Interestingly, the proper analog of an equation between elements is
not an equation between objects, but an isomorphism. More generally,
the analog of an equation between functions is a natural isomorphism
between functors.
For example, the category FinSet, whose objects are finite sets and
whose morphisms are functions, is a categorification of the set N of
natural numbers. The disjoint union and Cartesian product of finite
sets correspond to the sum and product in N, respectively. Note that
while addition and multiplication in N satisfy various equational
laws such as commutativity, associativity and distributivity, disjoint
union and Cartesian product satisfy such laws *only up to natural
isomorphism*. This is a good example of how equations between functions
get replaced by natural isomorphisms when we categorify.

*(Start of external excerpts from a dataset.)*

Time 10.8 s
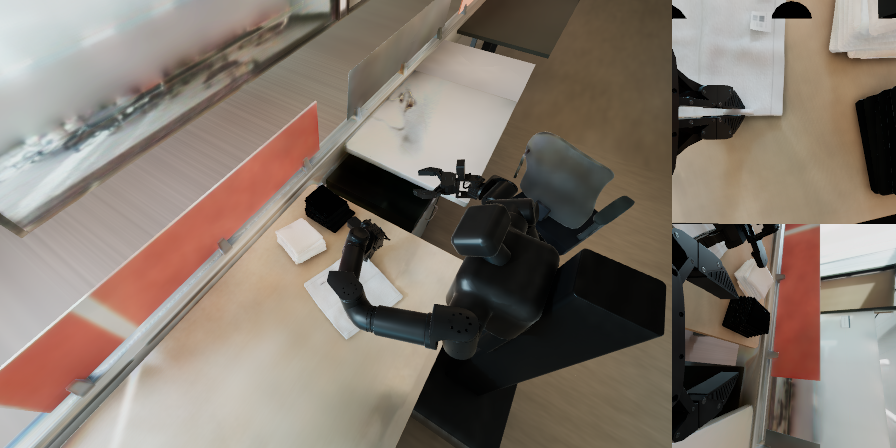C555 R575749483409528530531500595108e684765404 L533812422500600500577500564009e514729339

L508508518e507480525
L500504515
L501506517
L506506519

If one studies categorification one soon discovers an amazing fact: many
deep-sounding results in mathematics are just categorifications of facts
we learned in high school! There is a good reason for this. All along,
we have been unwittingly `decategorifying' mathematics by pretending
that categories are just sets. We `decategorify' a category by
forgetting about the morphisms and pretending that isomorphic objects
are equal. We are left with a mere set: the set of isomorphism classes
of objects.
To understand this, the following parable may be useful. Long ago, when
shepherds wanted to see if two herds of sheep were isomorphic, they
would look for an explicit isomorphism. In other words, they would line
up both herds and try to match each sheep in one herd with a sheep in
the other. But one day, along came a shepherd who invented
decategorification. She realized one could take each herd and `count'
it, setting up an isomorphism between it and some set of `numbers',
which were nonsense words like `one, two, three, ...' specially
designed for this purpose. By comparing the resulting numbers, she
could show that two herds were isomorphic without explicitly
establishing an isomorphism! In short, by decategorifying the category
of finite sets, the set of natural numbers was invented.
According to this parable, decategorification started out as a stroke
of mathematical genius. Only later did it become a matter of dumb
habit, which we are now struggling to overcome by means of
categorification. While the historical reality is far more
complicated, categorification really has led to tremendous progress in
mathematics during the 20th century. For example, Noether
revolutionized algebraic topology by emphasizing the importance of
homology groups. Previous work had focused on Betti numbers, which
are just the dimensions of the rational homology groups. As with
taking the cardinality of a set, taking the dimension of a vector
space is a process of decategorification, since two vector spaces are
isomorphic if and only if they have the same dimension. Noether noted
that if we work with homology groups rather than Betti numbers, we can
solve more problems, because we obtain invariants not only of spaces,
but also of maps.
In modern lingo, the nth rational homology is a *functor* defined
on the *category* of topological spaces, while the nth Betti number is
a mere *function*, defined on the *set* of isomorphism classes of
topological spaces. Of course, this way of stating Noether's insight
is anachronistic, since it came before category theory. Indeed, it
was in Eilenberg and Mac Lane's subsequent work on homology that
category theory was born!
Decategorification is a straightforward process which typically
destroys information about the situation at hand. Categorification,
being an attempt to recover this lost information, is inevitably
fraught with difficulties. One reason is that when categorifying, one
does not merely replace equations by isomorphisms. One also demands
that these isomorphisms satisfy some new equations of their own,
called `coherence laws'. Finding the right coherence laws for a given
situation is perhaps the trickiest aspect of categorification.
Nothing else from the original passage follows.